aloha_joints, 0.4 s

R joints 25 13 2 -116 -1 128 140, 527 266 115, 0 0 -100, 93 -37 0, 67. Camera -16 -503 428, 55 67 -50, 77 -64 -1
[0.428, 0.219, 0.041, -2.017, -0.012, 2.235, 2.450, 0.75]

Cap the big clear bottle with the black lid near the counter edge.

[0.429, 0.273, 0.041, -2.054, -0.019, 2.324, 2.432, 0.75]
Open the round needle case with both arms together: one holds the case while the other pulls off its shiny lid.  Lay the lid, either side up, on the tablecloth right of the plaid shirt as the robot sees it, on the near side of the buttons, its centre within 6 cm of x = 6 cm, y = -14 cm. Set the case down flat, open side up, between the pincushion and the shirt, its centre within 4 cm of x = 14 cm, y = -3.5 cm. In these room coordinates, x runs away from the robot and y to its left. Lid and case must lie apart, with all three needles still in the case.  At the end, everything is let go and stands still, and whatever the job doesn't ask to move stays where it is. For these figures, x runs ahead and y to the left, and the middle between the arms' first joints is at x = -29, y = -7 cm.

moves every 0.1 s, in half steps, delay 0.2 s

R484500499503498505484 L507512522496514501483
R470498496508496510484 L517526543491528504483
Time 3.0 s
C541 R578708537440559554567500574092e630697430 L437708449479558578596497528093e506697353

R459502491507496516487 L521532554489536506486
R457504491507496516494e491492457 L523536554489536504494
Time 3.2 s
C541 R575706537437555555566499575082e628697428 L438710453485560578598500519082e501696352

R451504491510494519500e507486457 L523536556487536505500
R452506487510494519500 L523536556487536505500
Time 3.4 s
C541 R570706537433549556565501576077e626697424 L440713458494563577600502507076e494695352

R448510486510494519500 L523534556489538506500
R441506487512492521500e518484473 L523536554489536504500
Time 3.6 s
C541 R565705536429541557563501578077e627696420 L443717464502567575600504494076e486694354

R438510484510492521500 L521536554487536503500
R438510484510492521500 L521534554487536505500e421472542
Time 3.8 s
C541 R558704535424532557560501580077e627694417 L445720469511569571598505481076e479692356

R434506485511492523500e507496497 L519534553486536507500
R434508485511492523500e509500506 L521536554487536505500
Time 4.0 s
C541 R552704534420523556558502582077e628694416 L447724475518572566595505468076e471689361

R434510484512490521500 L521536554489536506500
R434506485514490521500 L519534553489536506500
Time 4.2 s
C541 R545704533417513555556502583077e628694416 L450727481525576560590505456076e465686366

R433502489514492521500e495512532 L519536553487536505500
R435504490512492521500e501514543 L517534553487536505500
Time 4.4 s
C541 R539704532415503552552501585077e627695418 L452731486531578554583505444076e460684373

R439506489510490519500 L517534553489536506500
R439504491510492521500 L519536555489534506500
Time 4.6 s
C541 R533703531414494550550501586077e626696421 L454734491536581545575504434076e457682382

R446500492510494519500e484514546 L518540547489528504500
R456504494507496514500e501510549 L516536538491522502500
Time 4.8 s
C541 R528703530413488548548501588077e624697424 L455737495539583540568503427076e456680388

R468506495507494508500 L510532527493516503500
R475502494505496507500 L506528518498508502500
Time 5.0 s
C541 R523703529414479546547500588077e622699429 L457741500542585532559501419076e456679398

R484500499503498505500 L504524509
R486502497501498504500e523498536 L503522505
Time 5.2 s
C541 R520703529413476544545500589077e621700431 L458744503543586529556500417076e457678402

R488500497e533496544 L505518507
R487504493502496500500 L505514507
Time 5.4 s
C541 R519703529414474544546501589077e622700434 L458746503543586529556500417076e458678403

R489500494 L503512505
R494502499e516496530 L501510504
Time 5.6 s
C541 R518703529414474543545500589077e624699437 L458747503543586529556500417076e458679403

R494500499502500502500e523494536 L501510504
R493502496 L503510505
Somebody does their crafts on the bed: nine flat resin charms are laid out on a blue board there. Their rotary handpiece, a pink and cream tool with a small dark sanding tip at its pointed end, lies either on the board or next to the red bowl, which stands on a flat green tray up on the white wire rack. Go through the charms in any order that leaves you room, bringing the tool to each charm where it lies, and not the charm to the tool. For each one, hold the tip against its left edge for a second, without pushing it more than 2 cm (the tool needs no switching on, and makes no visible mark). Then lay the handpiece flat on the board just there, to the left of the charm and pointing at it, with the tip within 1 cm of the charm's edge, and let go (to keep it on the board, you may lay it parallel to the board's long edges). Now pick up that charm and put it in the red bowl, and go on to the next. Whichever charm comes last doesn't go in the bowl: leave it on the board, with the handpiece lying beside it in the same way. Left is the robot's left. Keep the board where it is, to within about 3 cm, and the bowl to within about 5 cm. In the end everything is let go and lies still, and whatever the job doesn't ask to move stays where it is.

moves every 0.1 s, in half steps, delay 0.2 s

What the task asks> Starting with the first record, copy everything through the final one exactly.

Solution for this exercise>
aloha_joints, 0.4 s

R joints 25 13 2 -116 -1 128 140, 527 266 115, 0 0 -100, 93 -37 0, 67. Camera -16 -503 428, 55 67 -50, 77 -64 -1
[0.428, 0.219, 0.041, -2.017, -0.012, 2.235, 2.450, 0.75]

Cap the big clear bottle with the black lid near the counter edge.

[0.429, 0.273, 0.041, -2.054, -0.019, 2.324, 2.432, 0.75]
Open the round needle case with both arms together: one holds the case while the other pulls off its shiny lid.  Lay the lid, either side up, on the tablecloth right of the plaid shirt as the robot sees it, on the near side of the buttons, its centre within 6 cm of x = 6 cm, y = -14 cm. Set the case down flat, open side up, between the pincushion and the shirt, its centre within 4 cm of x = 14 cm, y = -3.5 cm. In these room coordinates, x runs away from the robot and y to its left. Lid and case must lie apart, with all three needles still in the case.  At the end, everything is let go and stands still, and whatever the job doesn't ask to move stays where it is. For these figures, x runs ahead and y to the left, and the middle between the arms' first joints is at x = -29, y = -7 cm.

moves every 0.1 s, in half steps, delay 0.2 s

R484500499503498505484 L507512522496514501483
R470498496508496510484 L517526543491528504483
Time 3.0 s
C541 R578708537440559554567500574092e630697430 L437708449479558578596497528093e506697353

R459502491507496516487 L521532554489536506486
R457504491507496516494e491492457 L523536554489536504494
Time 3.2 s
C541 R575706537437555555566499575082e628697428 L438710453485560578598500519082e501696352

R451504491510494519500e507486457 L523536556487536505500
R452506487510494519500 L523536556487536505500
Time 3.4 s
C541 R570706537433549556565501576077e626697424 L440713458494563577600502507076e494695352

R448510486510494519500 L523534556489538506500
R441506487512492521500e518484473 L523536554489536504500
Time 3.6 s
C541 R565705536429541557563501578077e627696420 L443717464502567575600504494076e486694354

R438510484510492521500 L521536554487536503500
R438510484510492521500 L521534554487536505500e421472542
Time 3.8 s
C541 R558704535424532557560501580077e627694417 L445720469511569571598505481076e479692356

R434506485511492523500e507496497 L519534553486536507500
R434508485511492523500e509500506 L521536554487536505500
Time 4.0 s
C541 R552704534420523556558502582077e628694416 L447724475518572566595505468076e471689361

R434510484512490521500 L521536554489536506500
R434506485514490521500 L519534553489536506500
Time 4.2 s
C541 R545704533417513555556502583077e628694416 L450727481525576560590505456076e465686366

R433502489514492521500e495512532 L519536553487536505500
R435504490512492521500e501514543 L517534553487536505500
Time 4.4 s
C541 R539704532415503552552501585077e627695418 L452731486531578554583505444076e460684373

R439506489510490519500 L517534553489536506500
R439504491510492521500 L519536555489534506500
Time 4.6 s
C541 R533703531414494550550501586077e626696421 L454734491536581545575504434076e457682382

R446500492510494519500e484514546 L518540547489528504500
R456504494507496514500e501510549 L516536538491522502500
Time 4.8 s
C541 R528703530413488548548501588077e624697424 L455737495539583540568503427076e456680388

R468506495507494508500 L510532527493516503500
R475502494505496507500 L506528518498508502500
Time 5.0 s
C541 R523703529414479546547500588077e622699429 L457741500542585532559501419076e456679398

R484500499503498505500 L504524509
R486502497501498504500e523498536 L503522505
Time 5.2 s
C541 R520703529413476544545500589077e621700431 L458744503543586529556500417076e457678402

R488500497e533496544 L505518507
R487504493502496500500 L505514507
Time 5.4 s
C541 R519703529414474544546501589077e622700434 L458746503543586529556500417076e458678403

R489500494 L503512505
R494502499e516496530 L501510504
Time 5.6 s
C541 R518703529414474543545500589077e624699437 L458747503543586529556500417076e458679403

R494500499502500502500e523494536 L501510504
R493502496 L503510505
Somebody does their crafts on the bed: nine flat resin charms are laid out on a blue board there. Their rotary handpiece, a pink and cream tool with a small dark sanding tip at its pointed end, lies either on the board or next to the red bowl, which stands on a flat green tray up on the white wire rack. Go through the charms in any order that leaves you room, bringing the tool to each charm where it lies, and not the charm to the tool. For each one, hold the tip against its left edge for a second, without pushing it more than 2 cm (the tool needs no switching on, and makes no visible mark). Then lay the handpiece flat on the board just there, to the left of the charm and pointing at it, with the tip within 1 cm of the charm's edge, and let go (to keep it on the board, you may lay it parallel to the board's long edges). Now pick up that charm and put it in the red bowl, and go on to the next. Whichever charm comes last doesn't go in the bowl: leave it on the board, with the handpiece lying beside it in the same way. Left is the robot's left. Keep the board where it is, to within about 3 cm, and the bowl to within about 5 cm. In the end everything is let go and lies still, and whatever the job doesn't ask to move stays where it is.

moves every 0.1 s, in half steps, delay 0.2 s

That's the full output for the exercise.